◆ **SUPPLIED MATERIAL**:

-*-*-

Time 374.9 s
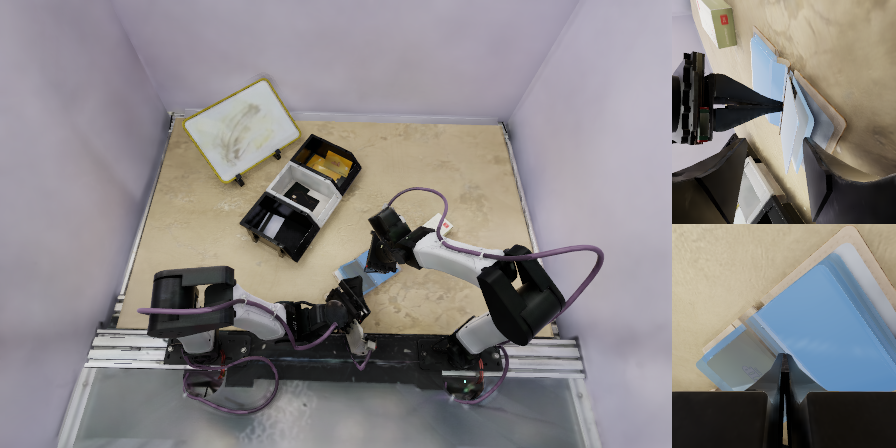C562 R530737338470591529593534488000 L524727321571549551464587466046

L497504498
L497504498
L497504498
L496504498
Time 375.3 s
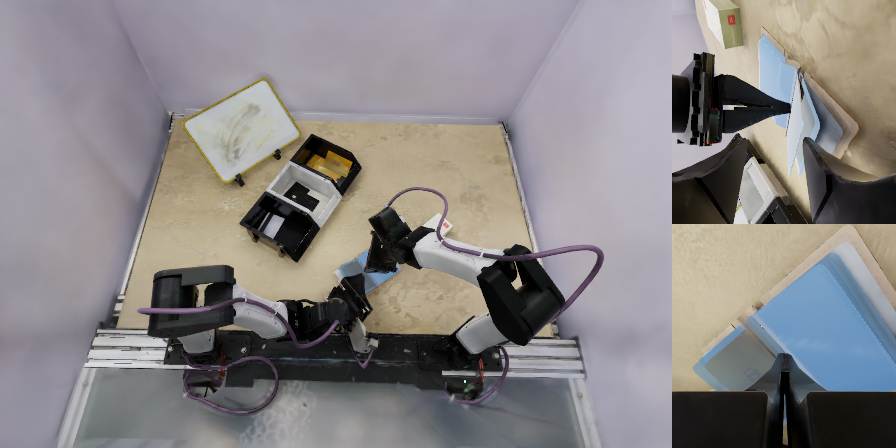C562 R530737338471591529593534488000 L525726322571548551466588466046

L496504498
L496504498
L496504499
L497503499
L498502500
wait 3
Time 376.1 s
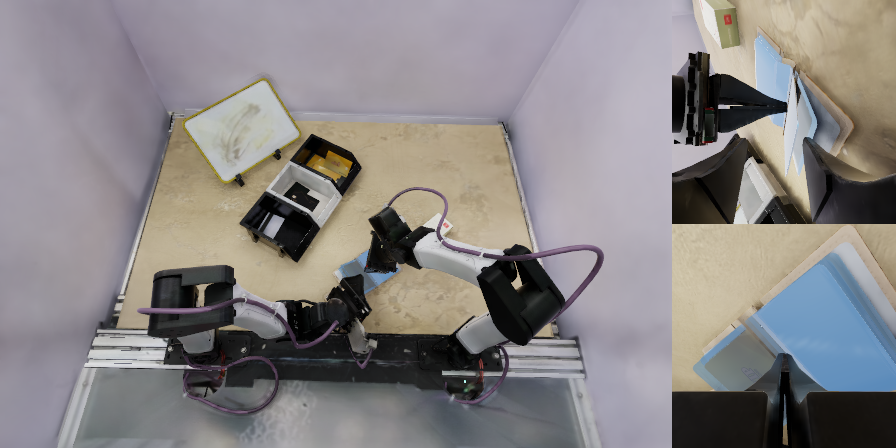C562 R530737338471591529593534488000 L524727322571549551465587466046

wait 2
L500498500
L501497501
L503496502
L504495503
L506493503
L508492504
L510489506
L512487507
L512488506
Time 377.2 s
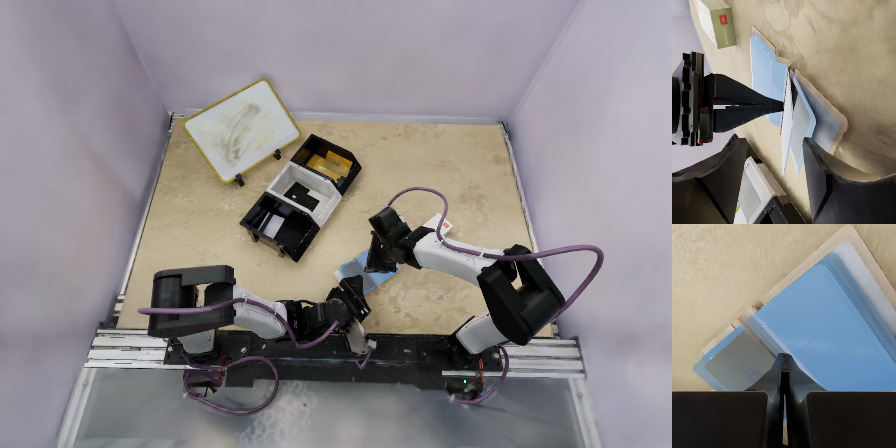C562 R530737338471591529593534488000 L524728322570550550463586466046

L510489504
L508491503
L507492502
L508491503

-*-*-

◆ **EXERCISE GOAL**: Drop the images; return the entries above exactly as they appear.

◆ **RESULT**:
Time 374.9 s
C562 R530737338470591529593534488000 L524727321571549551464587466046

L497504498
L497504498
L497504498
L496504498
Time 375.3 s
C562 R530737338471591529593534488000 L525726322571548551466588466046

L496504498
L496504498
L496504499
L497503499
L498502500
wait 3
Time 376.1 s
C562 R530737338471591529593534488000 L524727322571549551465587466046

wait 2
L500498500
L501497501
L503496502
L504495503
L506493503
L508492504
L510489506
L512487507
L512488506
Time 377.2 s
C562 R530737338471591529593534488000 L524728322570550550463586466046

L510489504
L508491503
L507492502
L508491503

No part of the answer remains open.